|
<< Click to Display Table of Contents >> AC ohmic loss from inverter to injection point |
  
|
|
<< Click to Display Table of Contents >> AC ohmic loss from inverter to injection point |
|
General
The basic parameter defining the wiring losses is always the Resistance of the circuit.
For the AC circuit, this is defined by the wire length, the section and the metal. The wire length corresponds here to the distance between devices, i.e. the length of one wire per phase. The cross section is also for one wire per phase.
Almost all installations will have 3 wires (triphased). For very little monophased installations, there will be only 2 wires on the distance between the inverter and the injection point.
During the simulation, the wiring loss is calculated at each hour, as Pwloss = Rw * I².
The nominal loss fraction is defined as the ratio of the ohmic loss [kW] to a reference power, which may be either PNomPV(ac) or PNom(Inv), depending on your choice.
Remember that due to the quadratic behavior of the loss with respect to the current (or power) the loss fraction [%] is proportional to the power (or current): at half the power the loss fraction [%] will be half:
LossFrac [%] = Rw * I² / P = Rw * I² / (U * I) = Rw * I / U.
Therefore the only way to evaluate the loss fraction along the simulation is to accumulate the specific Power loss at each hour, and finally divide it by the total energy. Usually the yearly loss fraction is around 60% of the nominal Loss fraction at STC, depending namely on the meteo.
The loss fraction is not a basic parameter: it is only a convenient way of pre-defining a reasonable value of the wiring resistance, independently on the circuit power.
Injection point
The injection point is the interface between your PV plant and the grid. It is where the energy E_Grid is effectively counted for determining the sold energy financial value.
Inverter output
The AC wiring losses may simply be defined by the distance between the inverter output and the injection point (or an eventual MV transformer), and the wire section.
The program will determine the minimum section of the wires, and only propose suitable sections if you want to increase it.
Inversely you can also specify a loss fraction (at STC or PNom), and according to the chosen wire section, the corresponding wire length will appear, as well as the voltage drop for the reference power..
If several sub-arrays are defined, this AC loss may either be defined separately for each inverter (realistic wires), or globally for the whole system (virtual sum of wire sections).
With MV transformer(s): Medium Voltage line
In the same way, if you define one or several external transformer(s) you can define the properties of the MV line up to the injection point (or an eventual HV Transformer). This requires of course to also define the MV line voltage.
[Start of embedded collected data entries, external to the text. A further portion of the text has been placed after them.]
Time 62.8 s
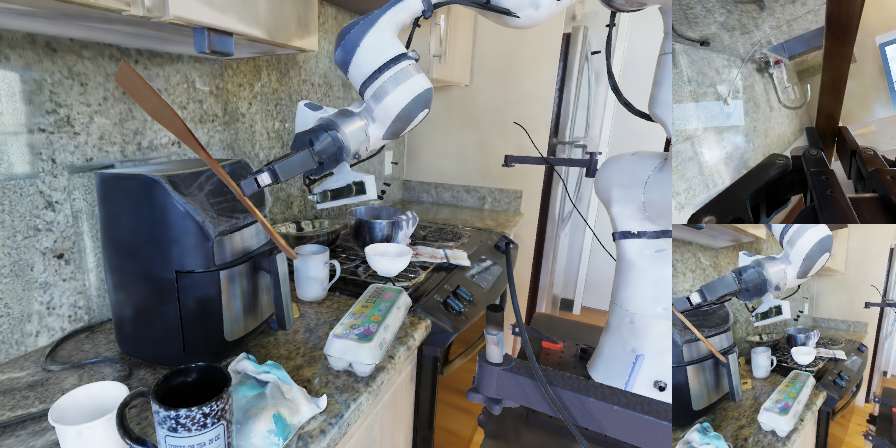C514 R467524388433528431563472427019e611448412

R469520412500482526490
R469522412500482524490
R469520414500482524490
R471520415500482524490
If there are several MV transformers, this will define the line at the output of each transformer. If the MV transformers are defined globally for the system, you should define an average length between all circuits.
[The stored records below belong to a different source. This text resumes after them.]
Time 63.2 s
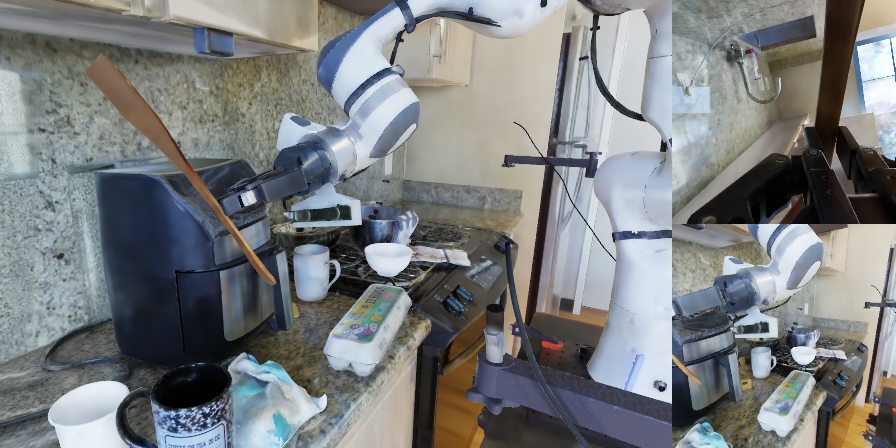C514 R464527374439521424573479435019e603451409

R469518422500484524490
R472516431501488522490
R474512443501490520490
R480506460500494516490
With HV transformer(s): High Voltage line
Finally for very big systems, you may define a HV transformer for feeding HV grid line (> 100 kV).
Again, you have to define the grid High Voltage and the length of the line up to the injection point.
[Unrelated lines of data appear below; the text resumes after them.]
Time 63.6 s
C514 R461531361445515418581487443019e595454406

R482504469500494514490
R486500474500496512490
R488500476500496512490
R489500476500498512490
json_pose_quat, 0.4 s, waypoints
Securities with weak (remote) grids
Please note that the sizing of the cables up to the injection point may be very important when the grid is "weak" (remote grid in country regions).
When injecting power into the grid, the grid voltage will increase due to line impedance. Your inverter is equipped with a safety device, which should cut the production when exceeding a given maximum voltage. Therefore you are advised to minimize the voltage drop within your installation, at least in the parts where you have the possibility of doing this. You cannot act on the grid voltage increase due to power at the injection point: this is the responsibility of the grid manager.